Similairement, la figure 4.1a) illustre le schéma d’un câble extrudé à très haute tension.
L’épaisseur de l’isolation dans ce cas est plus importante mais le matériau isolant est le
même c’est-à-dire le polyéthylène. À l’exception de quelques lignes, les câbles de
transport de ce type ne sont pas actuellement très utilisés au Québec.
a) b)
Figure 4.1 : a) Schéma électrique d’un câble extrudé très haute tension [1]. Typiquement
le champ électrique est compris entre 6 et 15 kV/mm. b) Schéma électrique d’un câble
extrudé moyenne tension [2]. Typiquement le champ électrique près de l’âme centrale
est compris entre 2,5 et 4 kV/mm.
Un autre exemple de système d’isolation interne est le système d’isolation des
enroulements statoriques des grandes machines. Tel que mentionnée précédemment, ces
enroulements sont faits de barres (un tour) ou de bobines (plusieurs tours) pré-formées.

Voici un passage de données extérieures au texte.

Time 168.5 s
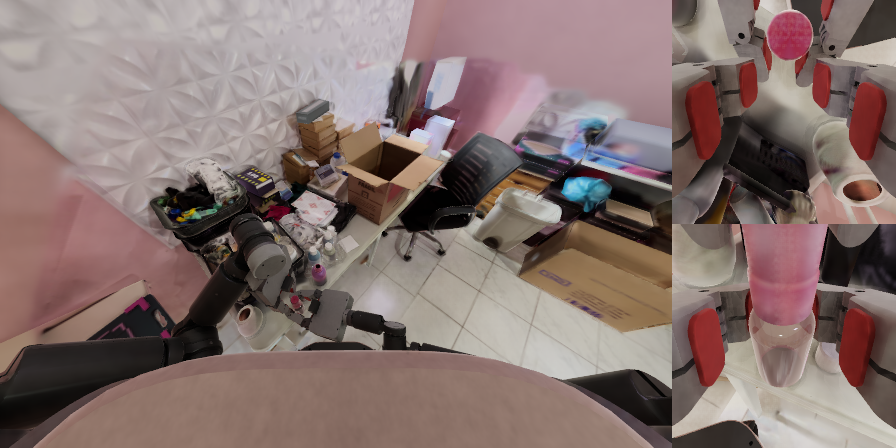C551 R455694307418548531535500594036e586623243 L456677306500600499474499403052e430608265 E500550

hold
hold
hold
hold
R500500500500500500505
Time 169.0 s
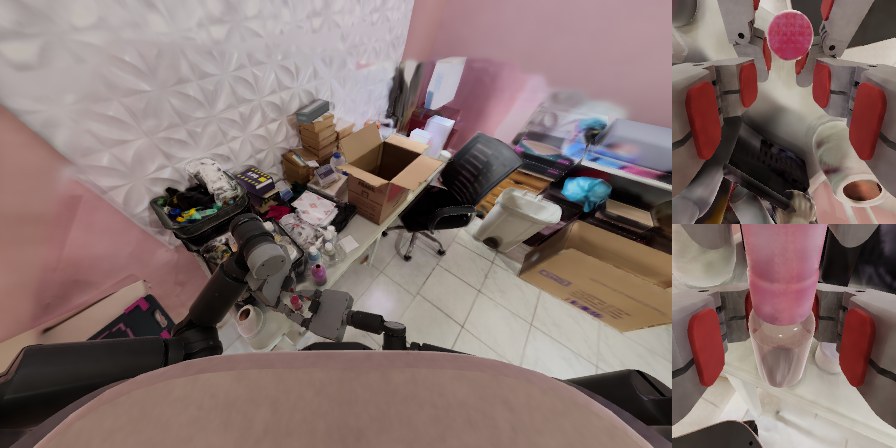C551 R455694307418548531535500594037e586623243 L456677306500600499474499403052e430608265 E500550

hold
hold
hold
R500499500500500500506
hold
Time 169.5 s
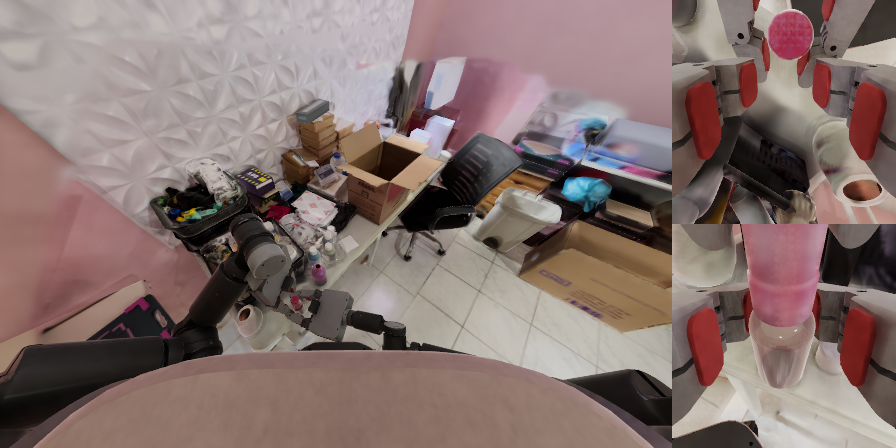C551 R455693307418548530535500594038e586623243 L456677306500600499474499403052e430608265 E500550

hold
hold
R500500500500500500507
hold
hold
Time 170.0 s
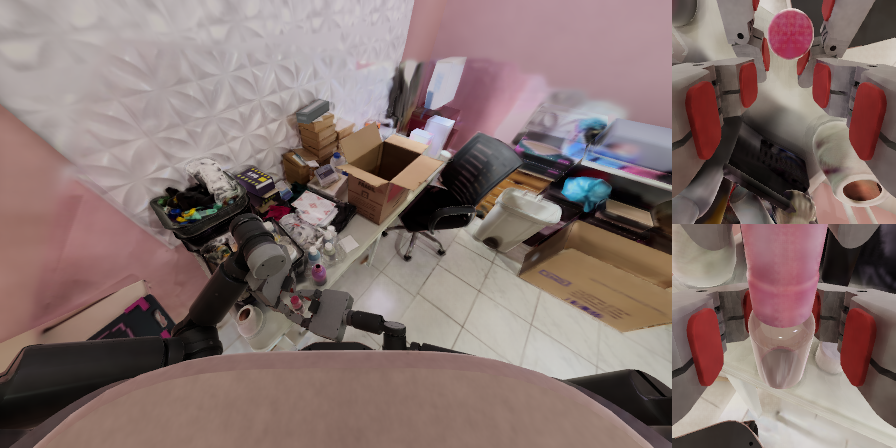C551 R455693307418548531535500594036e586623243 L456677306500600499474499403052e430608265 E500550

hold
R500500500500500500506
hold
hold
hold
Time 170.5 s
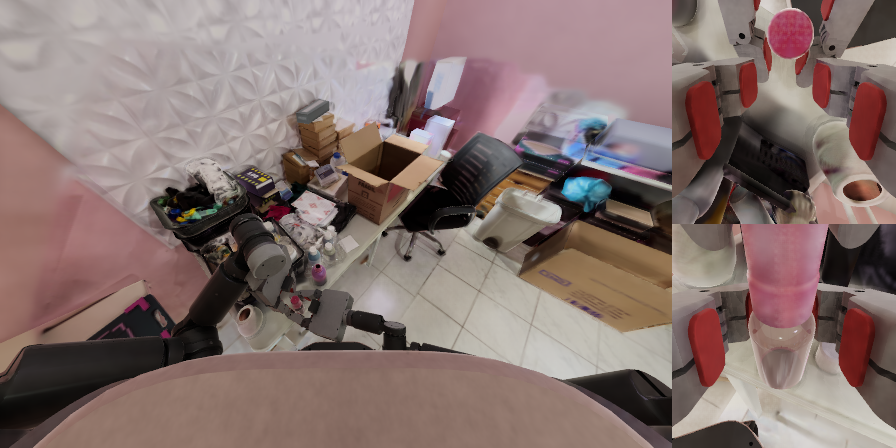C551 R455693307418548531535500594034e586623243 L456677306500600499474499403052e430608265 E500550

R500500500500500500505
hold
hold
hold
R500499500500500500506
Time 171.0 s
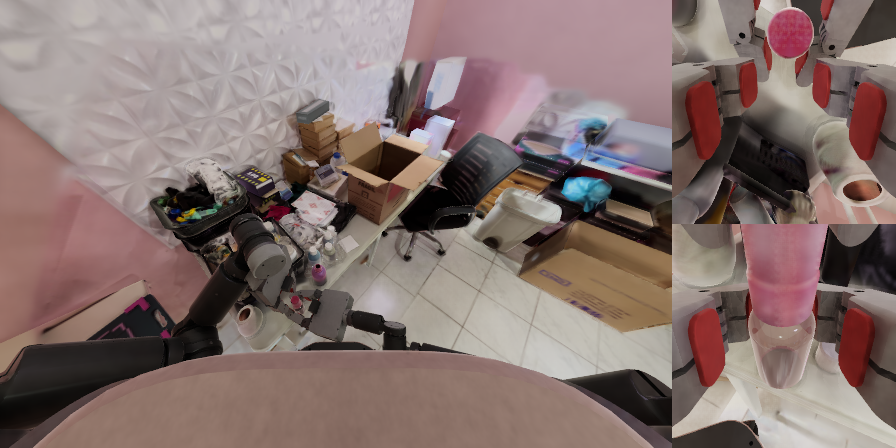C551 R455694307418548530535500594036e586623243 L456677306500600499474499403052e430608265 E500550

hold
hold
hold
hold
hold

Ces barres ou bobines sont en effet fabriquées en usine et placées dans les encoches
statoriques sur site. Pour les machines 13,8 kV, la différence de potentiel phase-neutre
que doit supporter le système d’isolation est de 8 kV. Les figures 4.2a et 4.2b illustrent
en vue de coupe l’isolation de masse d’une barre et d’une bobine respectivement. La
barre est une barre d’un alternateur refroidi à l’eau et conséquemment les conducteurs
sont creux. La figure 2c illustre le système d’isolation de la partie hors fer d’une barre,
appelée aussi développante. Une complication importante qui survient dans cette région
du bobinage est l’apparition d’un fort champ tangentiel. Pour éviter la présence de
décharge de surface un revêtement spécial dit anti-effluves est utilisé. Cette
problématique sera traitée plus loin. Finalement la figure 4.2d est une photo de barres et
bobines utilisées pour des essais en laboratoire.
2
a) b)
c) d)
Figure 4.2 : Système d’isolation du bobinage statorique des grandes machines
tournantes : a) vue de coupe d’une barre [3]; b) vue de coupe d’une bobine [3]; c)
système anti-effluve [4]; d) barres et bobines de machines 13,8 kV.
Évidemment, le matériau diélectrique, en plus d’un rôle d’isolation électrique sert aussi
de support mécanique aux pièces métalliques en plus de devoir dissiper la chaleur
produite par le conducteur. Les propriétés électriques, mécaniques et thermiques de ces
matériaux doivent donc être soigneusement étudiées lors que la conception d’un système
d’isolation. Dans les sections qui suivent, nous verrons d’abord un aperçu des concepts
théoriques reliés à ces matériaux. Par la suite, les différentes applications en
électrotechnique seront abordées ainsi que les essais de maintenance et de diagnostique
utilisés dans cette industrie.
3
4.2.2 Théorie des diélectriques
4.2.2.1 Polarisation statique
Au chapitre 2, les phénomènes physiques entraînant la conductivité électrique ont été
étudiés. Dans les matériaux isolants, il n’y a pas, ou très peu, de charge libre permettant
la circulation du courant électrique. Nous reviendrons sur ce point à la section suivante.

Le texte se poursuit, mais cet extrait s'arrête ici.